Latvia classifies cryptocurrency as a digitally transmitted value. Income tax of 20% is applied.
Lithuania stated that if cryptocurrrency is used to buy goods and services then the VAT has to be added, if it sold and there is a profit then income tax 15% has to be applied unless the difference between buy and sell price was lover than 2500 EUR. The tax is applied the same as in Forex market. All operations have to be recorded and the gain will be taxed at the end of the tax year.
Companies have to pay a 15% taxes from a profit made in a year.
Luxembourg treats cryptocurrencies as actual currencies as they are used for buying goods and services. No clear tax policy is implemented.
Malta is definitely a crypto friendly country. International businesses related to cryptocurrencies pay as little as 5% tax.
Netherlands do not tax capital gains on crypto, but it include cryptocurrency in your wealth and taxes it if the total amount exceeds 30 000 EUR (for couples double exemption). Businesses which own assets, such as Bitcoin or other cryptocurrencies, remain untaxed. On the balance sheet it is represented at the cost price as current assets or inventory. If the company sold good for cryptocurrency then it has to be included in the company’s turnover.
Poland on 24th of August announced the guideline for paying taxes on cryptocurrencies which states that income earned is taxed at 19% rate.
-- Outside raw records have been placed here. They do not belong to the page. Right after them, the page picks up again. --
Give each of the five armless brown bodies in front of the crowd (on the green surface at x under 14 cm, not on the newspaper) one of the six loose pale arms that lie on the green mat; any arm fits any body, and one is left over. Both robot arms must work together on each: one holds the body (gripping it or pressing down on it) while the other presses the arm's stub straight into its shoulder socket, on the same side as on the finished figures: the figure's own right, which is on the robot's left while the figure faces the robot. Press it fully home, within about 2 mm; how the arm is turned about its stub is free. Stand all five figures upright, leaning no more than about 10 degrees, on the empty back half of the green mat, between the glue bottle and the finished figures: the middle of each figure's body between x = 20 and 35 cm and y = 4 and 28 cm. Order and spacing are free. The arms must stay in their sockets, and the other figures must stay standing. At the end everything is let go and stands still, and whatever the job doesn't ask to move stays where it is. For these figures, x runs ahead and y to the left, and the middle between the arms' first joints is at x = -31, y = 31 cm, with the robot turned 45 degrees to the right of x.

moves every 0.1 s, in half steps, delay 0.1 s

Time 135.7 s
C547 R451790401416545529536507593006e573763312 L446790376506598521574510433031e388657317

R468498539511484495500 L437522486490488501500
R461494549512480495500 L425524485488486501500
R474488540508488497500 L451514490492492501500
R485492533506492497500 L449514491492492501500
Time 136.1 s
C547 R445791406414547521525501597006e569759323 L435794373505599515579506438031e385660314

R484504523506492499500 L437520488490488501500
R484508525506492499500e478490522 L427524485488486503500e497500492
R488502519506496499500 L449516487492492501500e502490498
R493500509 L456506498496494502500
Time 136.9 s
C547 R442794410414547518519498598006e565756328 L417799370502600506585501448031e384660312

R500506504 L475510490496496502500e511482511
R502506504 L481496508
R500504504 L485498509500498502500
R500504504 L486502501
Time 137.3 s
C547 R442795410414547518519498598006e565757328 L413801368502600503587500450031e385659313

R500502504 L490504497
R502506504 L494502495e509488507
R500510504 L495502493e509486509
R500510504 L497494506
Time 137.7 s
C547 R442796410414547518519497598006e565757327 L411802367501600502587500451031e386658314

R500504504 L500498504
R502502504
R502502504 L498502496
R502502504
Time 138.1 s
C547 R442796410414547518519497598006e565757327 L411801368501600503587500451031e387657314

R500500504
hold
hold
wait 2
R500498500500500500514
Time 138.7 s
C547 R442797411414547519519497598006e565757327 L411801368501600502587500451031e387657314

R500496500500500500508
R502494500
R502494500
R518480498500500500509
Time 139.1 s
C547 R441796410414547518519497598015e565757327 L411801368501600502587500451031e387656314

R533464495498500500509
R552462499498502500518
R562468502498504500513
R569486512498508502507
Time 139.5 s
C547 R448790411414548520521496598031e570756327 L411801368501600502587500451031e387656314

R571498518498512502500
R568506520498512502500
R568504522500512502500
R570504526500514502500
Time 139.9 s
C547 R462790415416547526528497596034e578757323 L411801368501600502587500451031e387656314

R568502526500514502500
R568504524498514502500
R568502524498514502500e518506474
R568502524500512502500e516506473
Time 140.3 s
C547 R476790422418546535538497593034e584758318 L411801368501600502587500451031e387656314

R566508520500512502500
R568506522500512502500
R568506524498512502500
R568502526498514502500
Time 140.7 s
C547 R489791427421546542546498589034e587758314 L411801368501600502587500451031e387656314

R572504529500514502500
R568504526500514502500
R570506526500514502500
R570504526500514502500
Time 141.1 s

Portugal does not classify cryptocurrency as currency and they do not apply any personal income tax on cryptocurrency gains.
Romania defines cryptocurrency as electronically stored monetary value and declared that income from transactions in cryptocurrency has to be taxed. In terms of taxes cryptocurrency belong to the category of movable goods.
Slovakia considers cryptocurrency as short – term financial assets other than money. Mining income or salary in cryptocurrency has to be taxed, however, there is no tax on capital gain.
Slovenia states that cryptocurrencies are virtual currencies. ICOs have to add VAT if the token has features like securities. These assets are not treated as financial instrument or shares so, the capital gain is not taxed.
Spain is taxing profits received from investing in cryptocurrencies under the Law on Income Tax of Individuals.
Sweden is taxing 30% the profit of investing in a cryptocurrency, while the loss is deductible to 70 percent.
United Kingdom for 2018/2019 has an annual tax-free allowance for individuals with capital gains lower than 11 700 GBP, if it is more then Capital Gain tax at 20% is applied. In all scenarios the sale has to be reported to HMRC. If a transaction can be defined as betting or gambling for Income Tax purpose then any gain or loss arising the transaction will be exempt for Capital Gains Tax purposes.